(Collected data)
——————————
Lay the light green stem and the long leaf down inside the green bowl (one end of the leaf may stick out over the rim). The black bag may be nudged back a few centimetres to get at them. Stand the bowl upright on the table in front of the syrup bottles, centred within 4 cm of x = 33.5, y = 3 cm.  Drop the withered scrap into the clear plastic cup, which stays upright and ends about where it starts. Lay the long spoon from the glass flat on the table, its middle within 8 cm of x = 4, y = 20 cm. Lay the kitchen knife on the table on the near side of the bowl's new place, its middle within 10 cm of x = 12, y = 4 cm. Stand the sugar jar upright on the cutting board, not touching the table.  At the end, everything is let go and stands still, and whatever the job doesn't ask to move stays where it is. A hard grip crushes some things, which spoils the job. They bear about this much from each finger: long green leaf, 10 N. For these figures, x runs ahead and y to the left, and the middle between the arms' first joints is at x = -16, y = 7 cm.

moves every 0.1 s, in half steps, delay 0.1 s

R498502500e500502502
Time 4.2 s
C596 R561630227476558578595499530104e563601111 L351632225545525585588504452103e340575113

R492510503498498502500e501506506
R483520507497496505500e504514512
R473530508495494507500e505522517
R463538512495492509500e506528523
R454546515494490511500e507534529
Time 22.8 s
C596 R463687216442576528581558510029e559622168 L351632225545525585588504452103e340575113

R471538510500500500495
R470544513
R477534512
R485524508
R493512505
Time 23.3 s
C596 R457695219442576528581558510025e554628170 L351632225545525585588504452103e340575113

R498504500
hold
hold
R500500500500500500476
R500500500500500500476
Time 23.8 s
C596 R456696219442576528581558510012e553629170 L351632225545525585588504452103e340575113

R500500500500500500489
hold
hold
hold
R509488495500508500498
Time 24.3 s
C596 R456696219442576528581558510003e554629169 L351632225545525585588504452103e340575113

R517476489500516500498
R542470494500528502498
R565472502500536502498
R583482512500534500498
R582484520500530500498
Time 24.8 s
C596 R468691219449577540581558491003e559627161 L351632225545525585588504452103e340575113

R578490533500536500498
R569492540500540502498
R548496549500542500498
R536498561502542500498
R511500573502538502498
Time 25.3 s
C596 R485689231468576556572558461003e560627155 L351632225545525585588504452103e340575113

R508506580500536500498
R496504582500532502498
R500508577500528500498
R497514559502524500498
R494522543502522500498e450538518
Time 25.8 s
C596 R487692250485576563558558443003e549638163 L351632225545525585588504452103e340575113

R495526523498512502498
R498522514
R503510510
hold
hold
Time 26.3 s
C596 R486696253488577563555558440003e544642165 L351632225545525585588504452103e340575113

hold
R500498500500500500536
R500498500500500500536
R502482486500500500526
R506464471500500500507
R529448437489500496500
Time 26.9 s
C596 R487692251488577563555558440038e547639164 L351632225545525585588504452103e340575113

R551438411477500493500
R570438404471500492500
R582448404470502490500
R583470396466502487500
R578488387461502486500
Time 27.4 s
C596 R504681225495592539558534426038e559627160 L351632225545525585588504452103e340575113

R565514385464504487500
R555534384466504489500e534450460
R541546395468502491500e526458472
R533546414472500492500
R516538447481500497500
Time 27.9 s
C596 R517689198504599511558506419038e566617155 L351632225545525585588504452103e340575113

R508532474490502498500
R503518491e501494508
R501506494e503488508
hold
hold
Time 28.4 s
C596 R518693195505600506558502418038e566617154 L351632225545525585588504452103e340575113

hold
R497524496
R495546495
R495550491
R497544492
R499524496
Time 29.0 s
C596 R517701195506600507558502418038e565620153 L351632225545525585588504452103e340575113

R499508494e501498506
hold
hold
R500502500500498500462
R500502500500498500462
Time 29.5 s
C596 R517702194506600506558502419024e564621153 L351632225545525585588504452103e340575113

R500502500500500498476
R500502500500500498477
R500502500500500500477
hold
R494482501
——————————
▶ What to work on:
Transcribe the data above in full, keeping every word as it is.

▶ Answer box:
Lay the light green stem and the long leaf down inside the green bowl (one end of the leaf may stick out over the rim). The black bag may be nudged back a few centimetres to get at them. Stand the bowl upright on the table in front of the syrup bottles, centred within 4 cm of x = 33.5, y = 3 cm.  Drop the withered scrap into the clear plastic cup, which stays upright and ends about where it starts. Lay the long spoon from the glass flat on the table, its middle within 8 cm of x = 4, y = 20 cm. Lay the kitchen knife on the table on the near side of the bowl's new place, its middle within 10 cm of x = 12, y = 4 cm. Stand the sugar jar upright on the cutting board, not touching the table.  At the end, everything is let go and stands still, and whatever the job doesn't ask to move stays where it is. A hard grip crushes some things, which spoils the job. They bear about this much from each finger: long green leaf, 10 N. For these figures, x runs ahead and y to the left, and the middle between the arms' first joints is at x = -16, y = 7 cm.

moves every 0.1 s, in half steps, delay 0.1 s

R498502500e500502502
Time 4.2 s
C596 R561630227476558578595499530104e563601111 L351632225545525585588504452103e340575113

R492510503498498502500e501506506
R483520507497496505500e504514512
R473530508495494507500e505522517
R463538512495492509500e506528523
R454546515494490511500e507534529
Time 22.8 s
C596 R463687216442576528581558510029e559622168 L351632225545525585588504452103e340575113

R471538510500500500495
R470544513
R477534512
R485524508
R493512505
Time 23.3 s
C596 R457695219442576528581558510025e554628170 L351632225545525585588504452103e340575113

R498504500
hold
hold
R500500500500500500476
R500500500500500500476
Time 23.8 s
C596 R456696219442576528581558510012e553629170 L351632225545525585588504452103e340575113

R500500500500500500489
hold
hold
hold
R509488495500508500498
Time 24.3 s
C596 R456696219442576528581558510003e554629169 L351632225545525585588504452103e340575113

R517476489500516500498
R542470494500528502498
R565472502500536502498
R583482512500534500498
R582484520500530500498
Time 24.8 s
C596 R468691219449577540581558491003e559627161 L351632225545525585588504452103e340575113

R578490533500536500498
R569492540500540502498
R548496549500542500498
R536498561502542500498
R511500573502538502498
Time 25.3 s
C596 R485689231468576556572558461003e560627155 L351632225545525585588504452103e340575113

R508506580500536500498
R496504582500532502498
R500508577500528500498
R497514559502524500498
R494522543502522500498e450538518
Time 25.8 s
C596 R487692250485576563558558443003e549638163 L351632225545525585588504452103e340575113

R495526523498512502498
R498522514
R503510510
hold
hold
Time 26.3 s
C596 R486696253488577563555558440003e544642165 L351632225545525585588504452103e340575113

hold
R500498500500500500536
R500498500500500500536
R502482486500500500526
R506464471500500500507
R529448437489500496500
Time 26.9 s
C596 R487692251488577563555558440038e547639164 L351632225545525585588504452103e340575113

R551438411477500493500
R570438404471500492500
R582448404470502490500
R583470396466502487500
R578488387461502486500
Time 27.4 s
C596 R504681225495592539558534426038e559627160 L351632225545525585588504452103e340575113

R565514385464504487500
R555534384466504489500e534450460
R541546395468502491500e526458472
R533546414472500492500
R516538447481500497500
Time 27.9 s
C596 R517689198504599511558506419038e566617155 L351632225545525585588504452103e340575113

R508532474490502498500
R503518491e501494508
R501506494e503488508
hold
hold
Time 28.4 s
C596 R518693195505600506558502418038e566617154 L351632225545525585588504452103e340575113

hold
R497524496
R495546495
R495550491
R497544492
R499524496
Time 29.0 s
C596 R517701195506600507558502418038e565620153 L351632225545525585588504452103e340575113

R499508494e501498506
hold
hold
R500502500500498500462
R500502500500498500462
Time 29.5 s
C596 R517702194506600506558502419024e564621153 L351632225545525585588504452103e340575113

R500502500500500498476
R500502500500500498477
R500502500500500500477
hold
R494482501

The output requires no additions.